In electronics, +/-15% isn't too far off :-) . Cheers, -- tlvp

Reply to
tlvp

There is no such thing as an iPAD; the word is iPad.

Reply to
Lewis

ipads are comparable in price and features to similar android tablets but why let facts get in the way of mindless bashing.

Reply to
nospam

That is not correct. Volt x amps are equal to watts only if the power factor is one. That's true for a resistive load. But for a load with inductance or capacitance, like your charger, VA watts and the actual power in watts will be less than the VA rating.

Reply to
trader_4

Danny D:

You don't need to be an engineer, don't need all the technical details and power formulae. You just need to know that you bought a cheap, off-brand charger that was made in a country that is infamous for producing shoddy and dangerous electrical devices--like the surge protector that I bought that had the hot and ground wires soldered to the same terminal. Be glad that it melted the the USB connector and didn't set your house afire and kill your family. And next time, don't be penny wise and pound foolish; buy the manufacturer's original charger for each device.

Reply to
Davoud

based on what he's posted, it's more likely to be a shitty cable than a shitty charger.

either way, he did cheap out.

Reply to
nospam

I do not see that this op did any thing other than what every one does which is they buy at a well good name brand reliable electronics store a common part that has a stated specification printedd on the pakcage.

He trusted the name brand well known store and he trusted the pakcage and he paid a fair price.

The issue seems to be that the pakcage is wrong. But you can not blame the op for finding out that the pakcage is wrong.

How many people bought the same part thinking it outputs more power than it really does?

The cable was also bought at a name brand well known reliable store and a fair price was paid for that cable.

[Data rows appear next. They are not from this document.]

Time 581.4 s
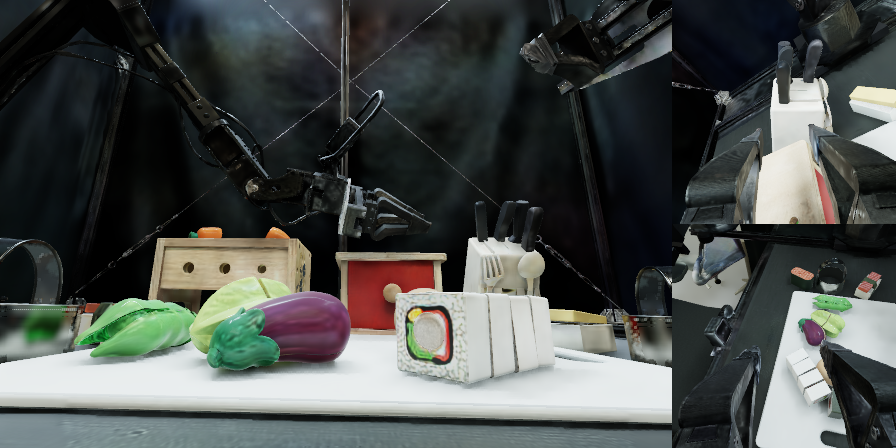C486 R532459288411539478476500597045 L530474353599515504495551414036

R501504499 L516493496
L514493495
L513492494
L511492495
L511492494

You can not blame the op for buying a common part at a good brand store and paying a fair price for that cable either.

I wish more poeple were like the op.

Reply to
Arty Wilkinson

he did not buy a good name brand of anything.

nope.

whether it puts out 35 or 40 watts makes absolutely no difference whatsoever.

it doesn't matter.

what matters is how much each port can source.

the total maximum only comes into play when all ports are in use, as it's an aggregate total.

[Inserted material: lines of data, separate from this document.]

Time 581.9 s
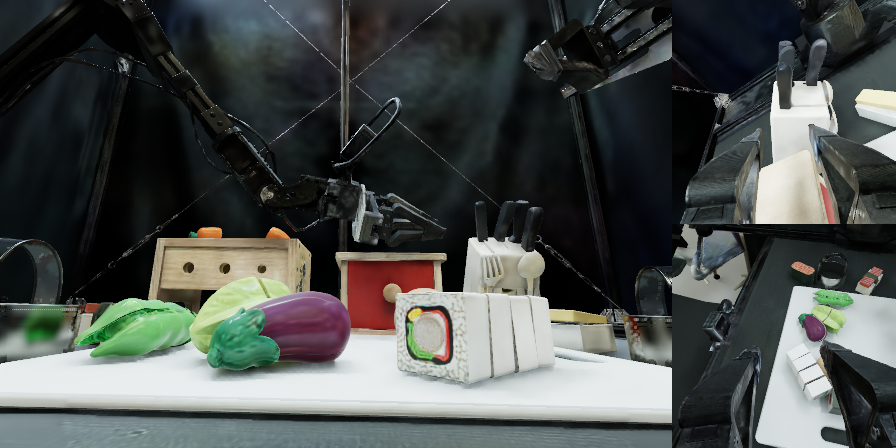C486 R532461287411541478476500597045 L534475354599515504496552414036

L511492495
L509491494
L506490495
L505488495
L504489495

the cable was not mfi certified and based on the photos, it was the likely cause of the problem. it internally shorted out, got hot and melted.

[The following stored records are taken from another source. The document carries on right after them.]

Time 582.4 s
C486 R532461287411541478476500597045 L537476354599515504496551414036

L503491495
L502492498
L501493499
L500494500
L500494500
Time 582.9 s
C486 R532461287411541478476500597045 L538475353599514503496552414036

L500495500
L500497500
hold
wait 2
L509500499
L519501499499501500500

of course you do, because you're a sock puppet.

Reply to
nospam

+1

He's down in the weeds. Whatever melted the cable, it wasn't because of the product being spec'd at 40 vs 35, etc. I didn't look at this in a lot of detail, but it looks like that charger is intended to charge 5 things at once. IDK what the max charge current is for USB, but with just one device on it, I'd bet it's impossible to pull anywhere the rated *total* capacity, whether it's 35 or 40. Something was wrong, but it's not the spec rating.

+1
Reply to
trader_4

He will, in time...

Reply to
Jolly Roger

I think you're crazy. Of course I know you will agree. :)

Reply to
Paintedcow

Uncle Monster posted for all of us...

Another one off the rails into the ravine and this one is burning...

Reply to
Tekkie®

tlvp wrote, on Tue, 01 Dec 2015 05:32:44 -0500:

It depends. In this case, you compare the exact same model number to a part that says it's 35 watts and another that says it's

40 watts.

Given they sell for about the same price, which would you choose if you did not know that the 40Watts was a lie?

Reply to
Danny D.

Davoud wrote, on Tue, 01 Dec 2015 10:04:31 -0500:

Try to find almost any USB charger that isn't made in China. Even Apple chargers are, I think, made in China. And that's as name brand as you get.

Reply to
Danny D.

the issue not where it's made, but that it was an *off-brand* charger.

name brand chargers, and not just apple, are made to certain quality standards.

noname chargers don't care about quality. they care about how cheap they can make it, so they end up cutting corners, which means they're generally crap.

plus, the likely cause was the cable, not the charger.